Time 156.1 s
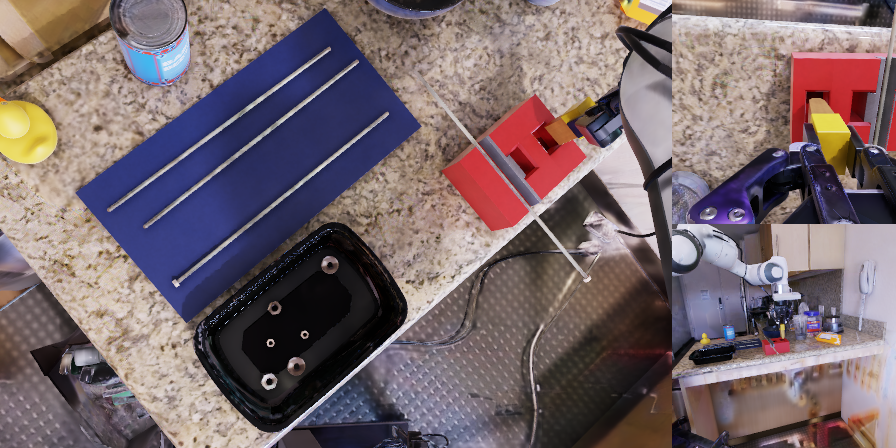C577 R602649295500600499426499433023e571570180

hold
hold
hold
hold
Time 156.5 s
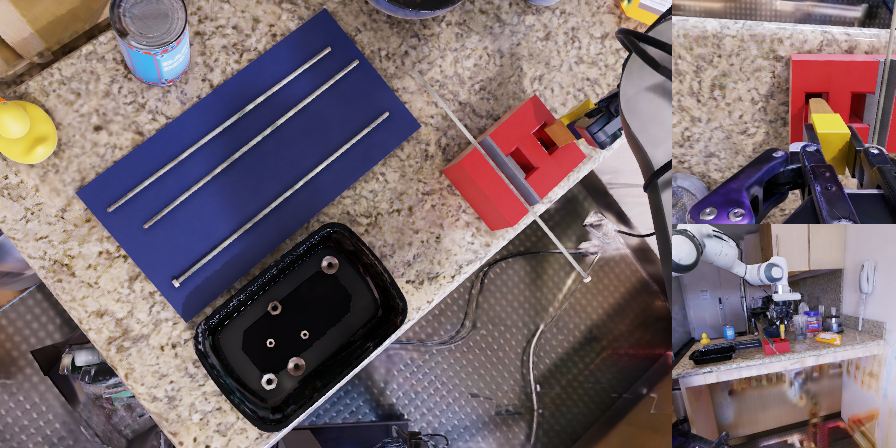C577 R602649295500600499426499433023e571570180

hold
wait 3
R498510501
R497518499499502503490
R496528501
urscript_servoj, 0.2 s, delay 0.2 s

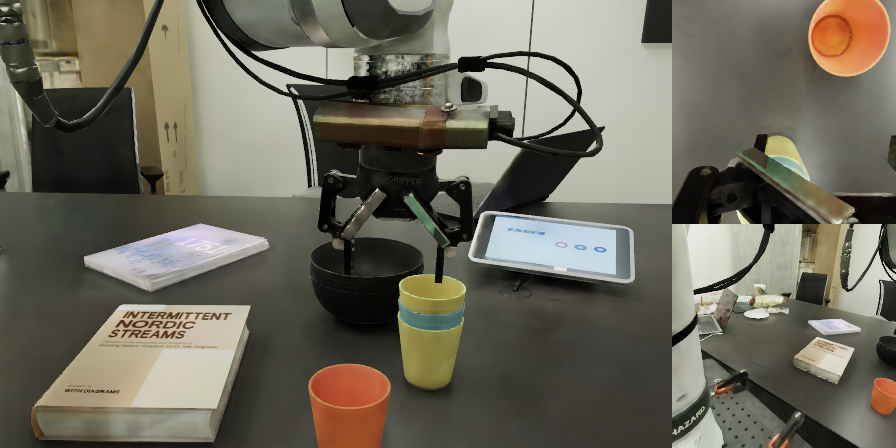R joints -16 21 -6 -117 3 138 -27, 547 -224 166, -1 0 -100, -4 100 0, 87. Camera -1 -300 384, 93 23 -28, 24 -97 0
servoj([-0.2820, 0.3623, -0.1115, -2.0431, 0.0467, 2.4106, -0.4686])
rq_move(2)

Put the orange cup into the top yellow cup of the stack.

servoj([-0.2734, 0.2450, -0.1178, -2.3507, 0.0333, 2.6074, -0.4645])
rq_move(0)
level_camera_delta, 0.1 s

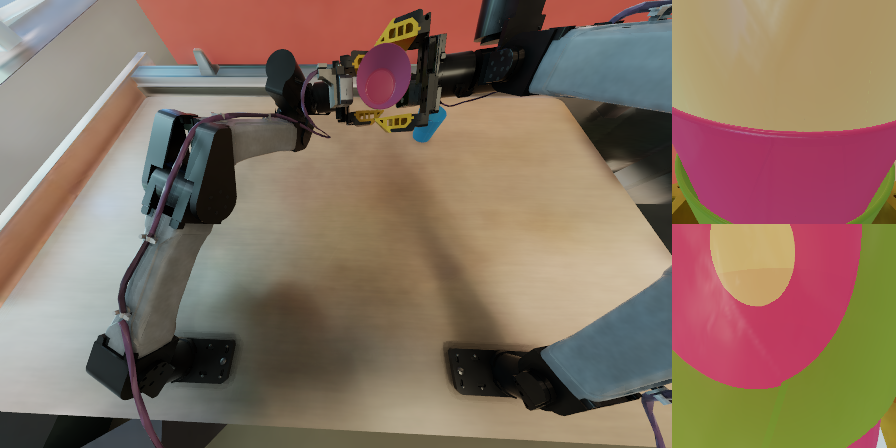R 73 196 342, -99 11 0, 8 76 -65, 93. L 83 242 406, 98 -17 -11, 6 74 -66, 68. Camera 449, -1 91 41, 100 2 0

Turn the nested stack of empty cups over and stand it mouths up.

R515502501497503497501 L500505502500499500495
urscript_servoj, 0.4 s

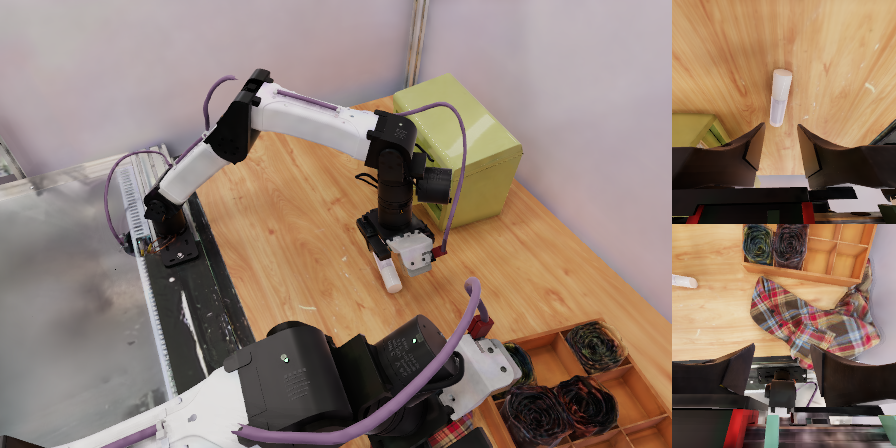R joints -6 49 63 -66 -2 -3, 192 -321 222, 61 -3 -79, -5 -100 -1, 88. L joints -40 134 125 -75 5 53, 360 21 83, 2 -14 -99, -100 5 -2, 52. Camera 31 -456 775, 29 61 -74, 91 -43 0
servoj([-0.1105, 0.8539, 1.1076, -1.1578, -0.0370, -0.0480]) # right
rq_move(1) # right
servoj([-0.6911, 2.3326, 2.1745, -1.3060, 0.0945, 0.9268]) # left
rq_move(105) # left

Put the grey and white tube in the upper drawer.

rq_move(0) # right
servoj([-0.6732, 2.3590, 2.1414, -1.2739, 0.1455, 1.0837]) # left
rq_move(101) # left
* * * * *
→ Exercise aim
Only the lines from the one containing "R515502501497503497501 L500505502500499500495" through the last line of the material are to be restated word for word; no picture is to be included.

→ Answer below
R515502501497503497501 L500505502500499500495
urscript_servoj, 0.4 s

R joints -6 49 63 -66 -2 -3, 192 -321 222, 61 -3 -79, -5 -100 -1, 88. L joints -40 134 125 -75 5 53, 360 21 83, 2 -14 -99, -100 5 -2, 52. Camera 31 -456 775, 29 61 -74, 91 -43 0
servoj([-0.1105, 0.8539, 1.1076, -1.1578, -0.0370, -0.0480]) # right
rq_move(1) # right
servoj([-0.6911, 2.3326, 2.1745, -1.3060, 0.0945, 0.9268]) # left
rq_move(105) # left

Put the grey and white tube in the upper drawer.

rq_move(0) # right
servoj([-0.6732, 2.3590, 2.1414, -1.2739, 0.1455, 1.0837]) # left
rq_move(101) # left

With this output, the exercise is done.